Have we reached a tipping point in social media for real estate appraisers?

Have we reached a tipping point in social media for real estate appraisers?

Social media is amplfying appraisers voices Almost every other “cause” has embraced and used social media to strengthen it’s position and rally its members to action, so why not real estate appraisers? In his book “The Tipping Point” Malcolm Gladwell describes a tipping point as “the moment of critical mass, the threshold, the boiling point”. I’ve started wondering if we have reached a tipping point in social media for real estate appraisers that has made it easier for our voices to be heard. A story recently occurred in the appraisal world that involved LenderVend, an Appraisal Management Company (AMC), and the ridiculous request they made of appraisers. Could this request, and many others by users and regulators of appraisal services, have created the boiling point at which appraisers couldn’t take it anymore?

LenderVend wanted what?

LenderVend, an Appraisal Management Company, notified its panel of real estate appraisers that they were going to make it a requirement for them to submit their entire work file along with the appraisal report. For those not familiar with what the work file consists of let me briefly describe what it includes. The work file includes field notes about the property, floor plan sketches, comparable sales data, property tax information, sales contract information, as well as other potentially confidential information from the homeowner.

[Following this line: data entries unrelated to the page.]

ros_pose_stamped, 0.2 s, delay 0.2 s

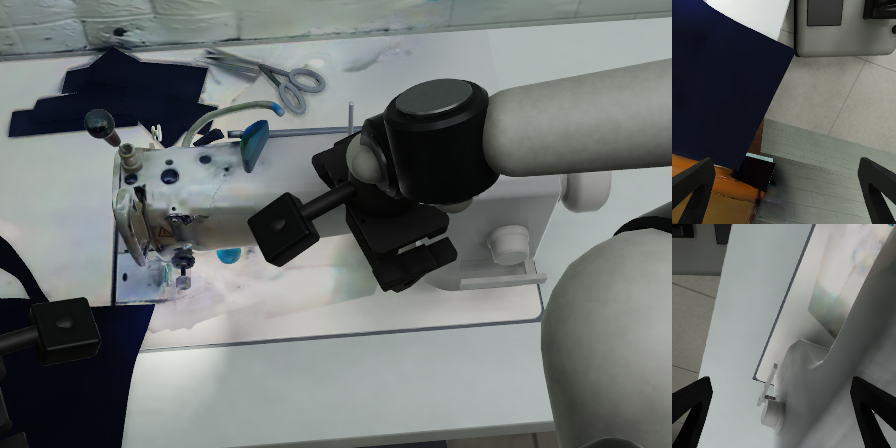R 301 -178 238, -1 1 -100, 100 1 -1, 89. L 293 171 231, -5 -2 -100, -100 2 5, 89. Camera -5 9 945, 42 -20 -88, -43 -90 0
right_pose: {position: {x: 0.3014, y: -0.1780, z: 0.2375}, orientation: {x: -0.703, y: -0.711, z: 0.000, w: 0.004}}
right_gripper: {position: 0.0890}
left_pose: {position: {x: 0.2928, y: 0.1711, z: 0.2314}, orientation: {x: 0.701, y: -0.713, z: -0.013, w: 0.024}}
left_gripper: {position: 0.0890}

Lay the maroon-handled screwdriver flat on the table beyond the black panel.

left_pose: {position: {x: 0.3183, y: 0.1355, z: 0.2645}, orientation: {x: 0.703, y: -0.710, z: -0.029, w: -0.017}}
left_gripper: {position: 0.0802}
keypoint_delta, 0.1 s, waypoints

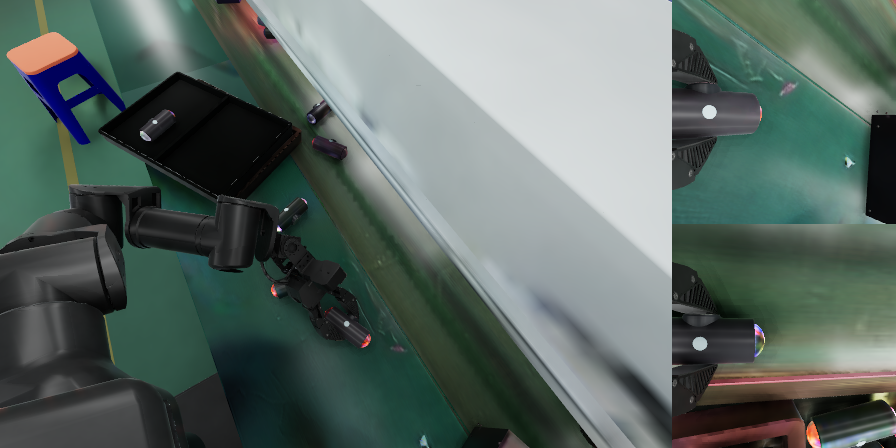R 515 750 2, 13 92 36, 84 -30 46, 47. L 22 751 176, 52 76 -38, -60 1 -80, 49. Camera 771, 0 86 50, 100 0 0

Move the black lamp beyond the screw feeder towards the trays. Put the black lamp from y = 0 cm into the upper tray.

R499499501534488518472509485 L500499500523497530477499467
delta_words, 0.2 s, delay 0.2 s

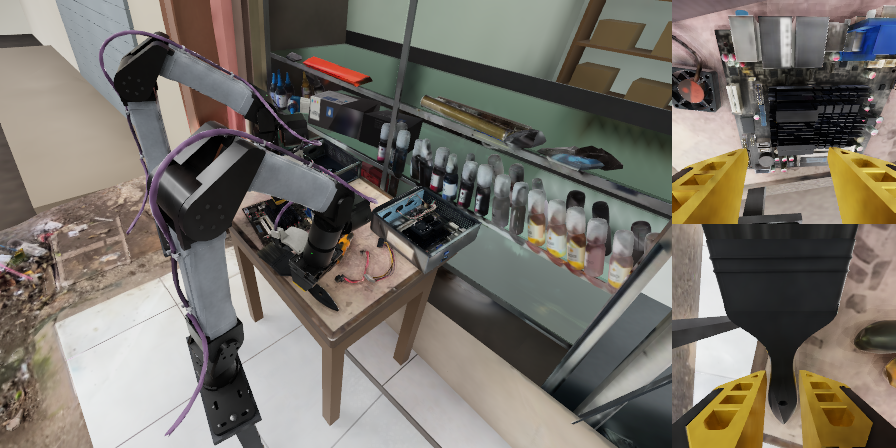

This type of information has never been asked for before and could possibly increase liability to the appraiser. Appraisers realized the foolishness of such a request and began to take to social media to voice their anger and concerns. Over the last several years the burden to appraisers has significantly increased because of the extra requirements being asked of them. In addition to the increased requirements, many AMC’s fees have not kept up with the amount of work asked of them or the risk that they take on. LenderVend heard these complaints and realized that most appraisers would not do this so they changed their mind and did not make it a requirement but rather voluntary to do this.

Appraisers voices were heard

Could this incident be the historical point at which appraisers realize that they do have a voice? If so will they seize the opportunity and continue to make their voices heard? At the current time there are numerous associations of professional appraisers nationwide that many appraisers belong to, however over the last several years as appraisers jobs have become tougher and the fees paid lower, many of these groups have been silent or at least their actions to change what is going on have been at a turtle’s pace.

Appraisers are starting to realize that they cannot rely on these organizations to take care of them and that they must speak up for themselves. State coalitions that are run by appraisers have taken off and are growing in popularity. Many believe that attacking the problem at the state level is the place to start, and this has occurred in some states, however only time will tell if these successes will continue.

Is social media the answer?

As I asked previously, “have we reached a tipping point in social media for real estate appraisers?” Is the use of social media the next step to take so that appraisers voices will continue to be heard? LenderVend definitely changed their mind after they heard how appraisers felt about the work file requirements, but appraisers must stay aware of similar changes in the future and take to social media so their voices continue to be heard.

Most companies currently have a social media presence and it has never been easier to communicate with those in charge, including executives in the mortgage and AMC field. I have heard examples of people who have had problems with products or services and tweeted the company only to have their issue quickly resolved. Will this work with appraisers who have problems with irrational lender or management company requests like LenderVend, or with increased appraisal legislation? Who knows. What we do know is that not speaking up won’t work either, so we must at least attempt to make our voices heard. By taking advantage of all of the social media channels available to us, such as Twitter, Facebook, LinkedIn, YouTube, or personal blogs, we can make sure that someone will hear our concerns.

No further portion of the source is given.